Negotiating Spaces is a new nine-month investigation on themes emerging from over a year of collaborative workshops in London, New York, Frankfurt and Copenhagen. The project will convene a working group of 30 practitioners from backgrounds as diverse as architecture, urban planning, choreography, music, software design, performance, acoustic engineering, sociology, literature, activism, geography and contemporary art to consider the divergent tools these practices hold to create and negotiate spaces in the contemporary city.

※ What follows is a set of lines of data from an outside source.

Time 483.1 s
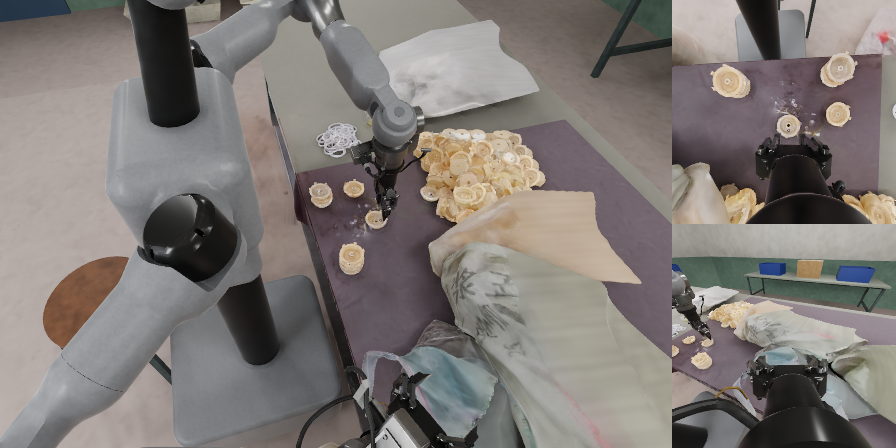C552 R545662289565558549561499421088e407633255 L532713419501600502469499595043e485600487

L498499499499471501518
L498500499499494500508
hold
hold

At the core of the investigation is the question of ‘Negotiation’ as a central tenet of the contemporary city in two senses: First to negotiate as in the practice of deliberation, dialogue, contestation and compromise. Second to negotiate is also to overcome, to find a way over or through. ‘Negotiating Spaces’ reflects these two tactics for navigating the urban. This collaborative investigation is a first step to uncover the tools and experiences from a wide range of disciplines in the spatial practices, visual and performance arts, in an effort to ask questions about how we negotiate spaces today.
Four salons centred on the themes of Time, Knowledge, Place and Material build up to a public symposium in the Spring of 2014. The first salon ‘Negotiating Time: Can the temporary leave a trace?’ launched on 25 June 2013 at The Shed, National Theatre.